After an hour I slumped over the bag that was on my lap and every time the van screeched to a halt I’d open one eye and Danielle would shake her head yes, confirming that we were in fact, beyond all comprehension, picking up another passenger.
This lasted for over two hours. When we got near Hoi An the driver poked me on the shoulder and pointed at a sign with an arrow that said Hoi An was 10 km east. Danielle and the door slider hauled all our stuff out onto the street in record time and I eventually climbed out of the van and crawled up on the cement outside a welding shop where I began to cry like a small child.
After defending me from dogs and bullying border officials, Danielle loaded up both our bikes like a champ waited in the hot sun until I felt like I was ready to ride. We rode slower than ever and I stopped three times, once to squat beside a rice paddy, once to cry while I sat on some cement slabs and locals swarmed and asked Danielle questions and once when we finally made it to town and I couldn’t go on. There, she left me in yet another tiny blue plastic chair and found us a hotel.

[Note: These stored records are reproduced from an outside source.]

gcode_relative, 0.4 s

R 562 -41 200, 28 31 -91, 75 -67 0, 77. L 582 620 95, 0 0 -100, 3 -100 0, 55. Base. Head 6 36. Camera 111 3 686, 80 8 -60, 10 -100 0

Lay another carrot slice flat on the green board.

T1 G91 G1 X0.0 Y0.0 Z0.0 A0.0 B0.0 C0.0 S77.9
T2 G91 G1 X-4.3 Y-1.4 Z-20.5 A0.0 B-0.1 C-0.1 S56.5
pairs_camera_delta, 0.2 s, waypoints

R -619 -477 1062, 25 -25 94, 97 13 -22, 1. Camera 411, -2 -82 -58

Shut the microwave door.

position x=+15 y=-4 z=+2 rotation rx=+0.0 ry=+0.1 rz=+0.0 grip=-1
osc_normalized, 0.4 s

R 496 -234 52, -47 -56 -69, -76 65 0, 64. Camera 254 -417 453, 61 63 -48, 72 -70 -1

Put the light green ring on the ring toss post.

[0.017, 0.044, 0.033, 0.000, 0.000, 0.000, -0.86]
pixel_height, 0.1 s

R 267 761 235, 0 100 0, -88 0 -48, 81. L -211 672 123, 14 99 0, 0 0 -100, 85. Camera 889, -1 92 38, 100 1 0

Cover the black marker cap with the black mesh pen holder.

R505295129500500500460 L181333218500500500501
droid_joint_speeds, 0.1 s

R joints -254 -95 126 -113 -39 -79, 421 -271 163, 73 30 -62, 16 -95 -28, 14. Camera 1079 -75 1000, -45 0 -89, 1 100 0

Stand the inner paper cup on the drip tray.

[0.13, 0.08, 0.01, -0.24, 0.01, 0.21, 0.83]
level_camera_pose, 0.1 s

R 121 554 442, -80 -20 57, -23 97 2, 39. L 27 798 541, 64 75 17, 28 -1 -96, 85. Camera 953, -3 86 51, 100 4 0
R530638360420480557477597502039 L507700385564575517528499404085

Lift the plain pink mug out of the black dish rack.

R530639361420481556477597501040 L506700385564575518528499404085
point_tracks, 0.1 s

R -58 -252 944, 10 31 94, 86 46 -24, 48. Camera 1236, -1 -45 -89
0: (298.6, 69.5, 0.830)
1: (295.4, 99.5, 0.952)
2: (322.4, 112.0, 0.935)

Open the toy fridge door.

We still don’t know what we had or why I had it worse. But we’re better and enjoying Hoi An, a city that boasts 240 tailors, one of whom is busy at work as I write making us 15 items of clothing and 2 bathing suits all for $120.
holy fucking shit. you guys are amazing. i can't even believe this story. i have to read it again just to begin to comprehend what you just went through.
ReplyDeletei can only imagine the revelations you're having every day about the comforts we overlook back home.
i hope you continue to feel better. love you both so much!
kiersten,
ReplyDeleteyou mastery of the language's nuances is impressive!